From her hospital bed she lives and relieves the experience, each time with minor variations. Through her eyes we see not only her masked assailant (Merfyn Owen) but her feckless lover Jack (Robert Menzies) and a friend (Ruth Schoenheimer) who pops in and out of the piece, sometimes in the guise of hospital visitor, and at other times as a nightclub singer in a variety of extravagant costumes.
'Call of the Wild' was an erotic fantasy with strange disconnected elements. 'Remember' is more accessible. Its central incident is one to which theatregoers ‑ female theatregoers especially ‑ can relate. The act itself and the language used by Moderna's attacker is such as to send a shudder up any woman's spine. The attacker, she remembers, was "full of hatred". But what provoked this hatred is never explained.

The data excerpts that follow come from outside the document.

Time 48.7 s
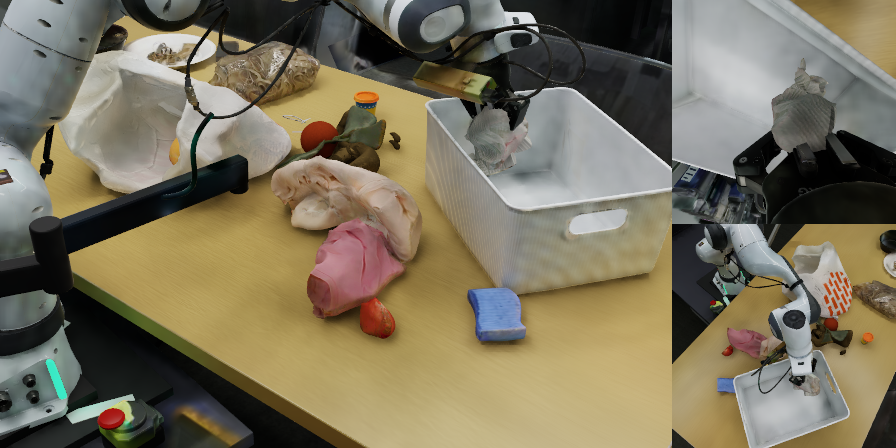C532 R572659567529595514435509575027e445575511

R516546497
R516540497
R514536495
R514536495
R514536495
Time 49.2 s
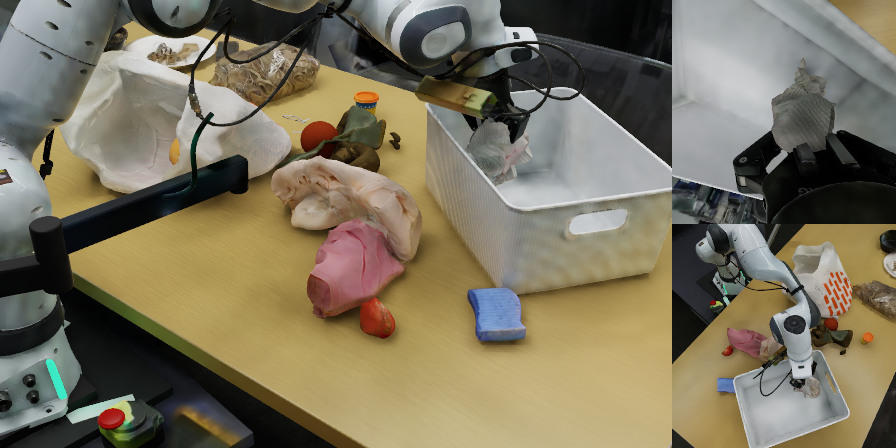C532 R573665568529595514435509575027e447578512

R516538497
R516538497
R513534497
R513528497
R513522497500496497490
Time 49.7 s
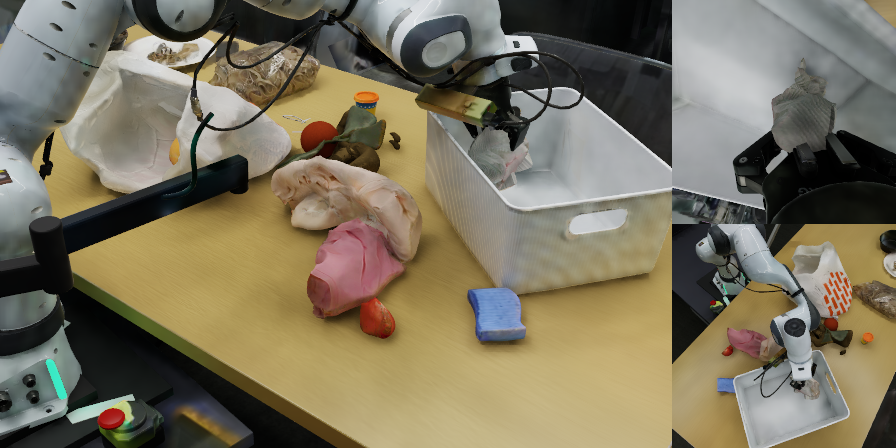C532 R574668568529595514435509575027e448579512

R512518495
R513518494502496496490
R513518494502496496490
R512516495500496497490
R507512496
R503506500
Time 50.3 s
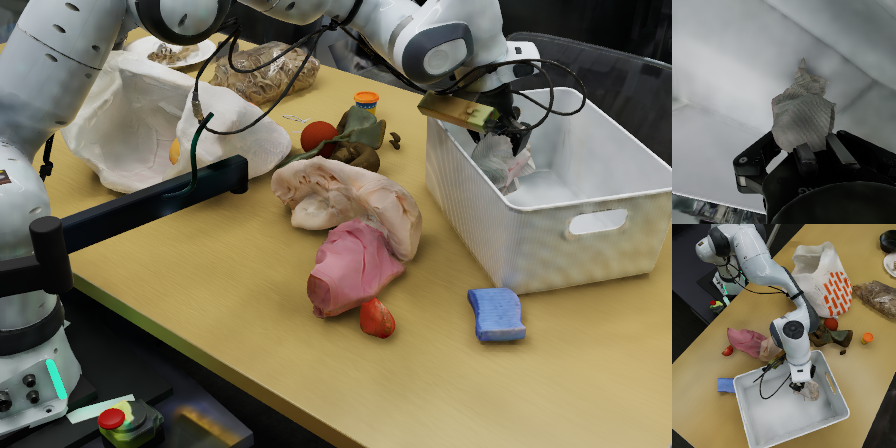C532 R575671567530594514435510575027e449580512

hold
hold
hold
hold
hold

This is the weakness of the piece. It operates at one level as a psychological thriller. But the psychology is paper thin and story outlines blurred. In 'Call of the Wild' the performers were not so much characters as states of mind and being. But here they have at least a semblance of reality. We know, for example, that Moderna's lover Jack is unemployed and is prone to visions of his own. But the words he is given convey no sense of character. All that can usefully be said is that he is remote, and singularly lacking in affection (or at least the ability to express it).
Still, this is probably to miss the point: this is not a play in the conventional sense. Nor is it a work with a message. It works instead through image and suggestion. And at this level it is bold and original.
It takes place in a muddy landscape set with rocks. Crows squawk loudly, magpies carol, and lions roar in the distant forest. Moderna's remembrances from her hospital bed are acted out in turn by her alter ego (Margaret Cameron) who doubles as her nurse. Mills's Moderna has a frail, bewildered, sometimes haunted air. The production has songs composed by Dalmazio Umberto Babare which at times give the piece an operatic feel. All in all, an intriguing, if not exactly compelling piece of imagistic theatre, at it best when its creator allows her imagination free rein.